Ripple Effects of Broadband Usage Caps

Phone company Frontier Communications (Etilities Forum) recently received a good deal of media attention when they announced that there would be broadband usage cap above which users would pay by the gigabyte (GB) used per month.  This would turn the current broadband model (unlimited usage for a fixed fee) into the cell phone model, in which the base monthly fee covers a certain amount of usage (minutes for cells and gigabytes for broadband), but any usage over that “soft cap” incurs a cost-per-unit, often at a higher rate than that of your base allowance.

Frontier’s limit will initially be set at 5GB per month.  The heart of the problem is that this number can be both very high and very low – it completely depends on who you talk to.  I know that I am not alone in that I can go through that much bandwidth in just a day or two.  As a matter of fact, anyone watching more than 2 or 3 movies a month with a streaming device like the Apple TV or Amazon (Etilities Forum) Video-on-Demand service would easily clear that threshold.  As explained previously, recent industry trends toward delivering content online rather than on traditional hard media will place an increasing number of customers into the category of “heavy downloaders.”  Yet at the other end of the spectrum, customers who only browse a few web pages and send a couple of e-mails each day wouldn’t reach a 5GB limit in a year.  Given the clear movement toward using the Internet as a content delivery mechanism, though, I suspect that the latter group of consumers will decrease in numbers very quickly.

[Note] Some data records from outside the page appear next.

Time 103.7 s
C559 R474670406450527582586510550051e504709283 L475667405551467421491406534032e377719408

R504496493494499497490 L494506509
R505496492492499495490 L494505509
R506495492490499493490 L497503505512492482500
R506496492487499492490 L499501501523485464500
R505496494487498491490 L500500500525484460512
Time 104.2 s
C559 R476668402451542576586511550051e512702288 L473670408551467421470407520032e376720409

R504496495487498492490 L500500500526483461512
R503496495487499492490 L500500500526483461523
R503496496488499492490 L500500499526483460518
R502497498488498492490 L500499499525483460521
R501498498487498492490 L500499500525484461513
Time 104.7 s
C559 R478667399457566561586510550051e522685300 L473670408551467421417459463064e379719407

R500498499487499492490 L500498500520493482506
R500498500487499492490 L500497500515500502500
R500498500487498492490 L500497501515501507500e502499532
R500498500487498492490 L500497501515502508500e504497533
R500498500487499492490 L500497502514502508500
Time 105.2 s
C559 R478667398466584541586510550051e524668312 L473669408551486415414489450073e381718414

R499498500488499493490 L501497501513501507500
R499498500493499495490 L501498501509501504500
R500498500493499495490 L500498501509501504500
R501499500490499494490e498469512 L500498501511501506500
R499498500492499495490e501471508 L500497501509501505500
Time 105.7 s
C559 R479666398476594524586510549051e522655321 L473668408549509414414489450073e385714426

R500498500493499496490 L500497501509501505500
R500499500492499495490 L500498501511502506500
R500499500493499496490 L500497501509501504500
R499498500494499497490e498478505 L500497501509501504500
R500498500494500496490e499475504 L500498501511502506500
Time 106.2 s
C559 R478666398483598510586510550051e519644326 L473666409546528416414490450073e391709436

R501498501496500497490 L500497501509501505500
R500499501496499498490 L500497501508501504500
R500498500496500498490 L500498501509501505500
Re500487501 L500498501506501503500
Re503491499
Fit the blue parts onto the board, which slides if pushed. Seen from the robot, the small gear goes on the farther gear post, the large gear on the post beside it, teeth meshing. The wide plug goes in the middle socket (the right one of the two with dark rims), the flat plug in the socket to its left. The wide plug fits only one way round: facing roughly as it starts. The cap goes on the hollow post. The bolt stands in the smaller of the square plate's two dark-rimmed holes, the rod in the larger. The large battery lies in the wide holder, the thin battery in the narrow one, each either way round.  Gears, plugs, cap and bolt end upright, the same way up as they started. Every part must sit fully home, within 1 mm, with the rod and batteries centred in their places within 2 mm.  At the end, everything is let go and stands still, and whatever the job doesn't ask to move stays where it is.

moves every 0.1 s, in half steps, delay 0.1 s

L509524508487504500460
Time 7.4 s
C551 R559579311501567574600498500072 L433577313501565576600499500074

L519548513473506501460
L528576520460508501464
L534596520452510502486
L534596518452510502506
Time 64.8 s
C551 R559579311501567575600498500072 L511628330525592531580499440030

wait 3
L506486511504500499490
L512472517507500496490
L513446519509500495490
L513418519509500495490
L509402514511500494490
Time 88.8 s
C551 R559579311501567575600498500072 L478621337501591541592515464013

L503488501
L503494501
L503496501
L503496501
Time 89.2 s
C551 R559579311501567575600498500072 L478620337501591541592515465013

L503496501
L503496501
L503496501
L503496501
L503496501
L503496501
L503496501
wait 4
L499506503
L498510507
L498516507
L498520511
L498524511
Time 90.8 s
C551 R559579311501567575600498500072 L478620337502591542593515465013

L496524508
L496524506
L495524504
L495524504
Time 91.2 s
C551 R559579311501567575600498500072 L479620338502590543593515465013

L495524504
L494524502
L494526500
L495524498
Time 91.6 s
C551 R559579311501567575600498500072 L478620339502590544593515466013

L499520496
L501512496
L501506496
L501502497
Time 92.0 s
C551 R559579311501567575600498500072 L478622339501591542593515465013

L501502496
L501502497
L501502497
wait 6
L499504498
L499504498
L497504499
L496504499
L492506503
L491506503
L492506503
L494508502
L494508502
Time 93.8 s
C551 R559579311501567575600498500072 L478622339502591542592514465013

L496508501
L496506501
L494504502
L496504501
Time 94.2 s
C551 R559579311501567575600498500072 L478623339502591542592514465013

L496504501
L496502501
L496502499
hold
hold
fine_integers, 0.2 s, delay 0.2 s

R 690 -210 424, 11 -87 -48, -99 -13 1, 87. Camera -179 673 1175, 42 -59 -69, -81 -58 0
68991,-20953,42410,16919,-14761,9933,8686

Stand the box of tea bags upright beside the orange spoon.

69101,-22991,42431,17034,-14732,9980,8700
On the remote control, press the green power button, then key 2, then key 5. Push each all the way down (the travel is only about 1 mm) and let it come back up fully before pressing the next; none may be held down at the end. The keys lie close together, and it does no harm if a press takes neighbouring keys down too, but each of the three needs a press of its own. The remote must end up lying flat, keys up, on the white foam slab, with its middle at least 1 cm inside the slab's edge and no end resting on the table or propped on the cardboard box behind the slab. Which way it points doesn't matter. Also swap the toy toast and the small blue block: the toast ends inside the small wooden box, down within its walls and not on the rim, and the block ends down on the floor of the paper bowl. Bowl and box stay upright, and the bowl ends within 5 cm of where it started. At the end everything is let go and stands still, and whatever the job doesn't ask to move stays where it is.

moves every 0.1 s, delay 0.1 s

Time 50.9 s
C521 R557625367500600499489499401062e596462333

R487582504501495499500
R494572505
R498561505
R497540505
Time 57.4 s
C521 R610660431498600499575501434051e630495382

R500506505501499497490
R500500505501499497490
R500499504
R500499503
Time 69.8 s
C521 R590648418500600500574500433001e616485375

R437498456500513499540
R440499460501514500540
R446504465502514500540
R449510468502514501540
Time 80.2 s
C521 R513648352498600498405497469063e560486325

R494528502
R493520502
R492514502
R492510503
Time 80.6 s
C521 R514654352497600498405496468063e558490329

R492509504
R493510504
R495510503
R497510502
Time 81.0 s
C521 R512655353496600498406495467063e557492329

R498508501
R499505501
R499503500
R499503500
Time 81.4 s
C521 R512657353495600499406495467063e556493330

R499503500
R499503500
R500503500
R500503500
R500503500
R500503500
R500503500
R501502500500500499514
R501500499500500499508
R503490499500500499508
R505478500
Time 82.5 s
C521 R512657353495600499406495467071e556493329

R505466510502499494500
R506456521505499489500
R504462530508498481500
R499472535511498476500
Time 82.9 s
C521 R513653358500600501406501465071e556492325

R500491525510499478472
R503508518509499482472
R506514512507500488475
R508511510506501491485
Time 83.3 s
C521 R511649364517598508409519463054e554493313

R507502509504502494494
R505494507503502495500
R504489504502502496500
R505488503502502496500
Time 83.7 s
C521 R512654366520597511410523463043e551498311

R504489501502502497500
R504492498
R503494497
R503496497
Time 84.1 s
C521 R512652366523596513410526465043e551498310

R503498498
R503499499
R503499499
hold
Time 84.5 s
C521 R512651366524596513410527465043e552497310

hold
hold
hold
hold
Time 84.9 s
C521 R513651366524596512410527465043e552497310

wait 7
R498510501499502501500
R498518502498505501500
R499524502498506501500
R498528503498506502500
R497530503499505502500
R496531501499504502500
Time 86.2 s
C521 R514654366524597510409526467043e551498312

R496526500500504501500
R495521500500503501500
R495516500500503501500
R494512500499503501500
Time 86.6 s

Clearly, there is a need for pricing models that allow greater granularity in determining reasonable fee-for-usage: it’s understandable that a customer using one hundred times more than another should pay more.  Frontier, however, plans to charge $1 per additional GB used.  Since the average movie downloaded through iTunes (Etilities Forum) Movie Rentals is around 2GB, the total cost of that $4 rental comes to $6 – a 50% increase in cost to the consumer!  Clearly, Frontier will disgruntle their power users faster than it takes to say it, and those bandwidth-hungry consumers will either switch back to hard media or (more likely) change providers.

What will the end result be for Frontier if they stick with the current 5GB cap strategy?  They’ll be left with only their light-duty users, who, by nature, will generate less revenue and be less profitable once pricing models mature to reasonably and affordably bill based on usage.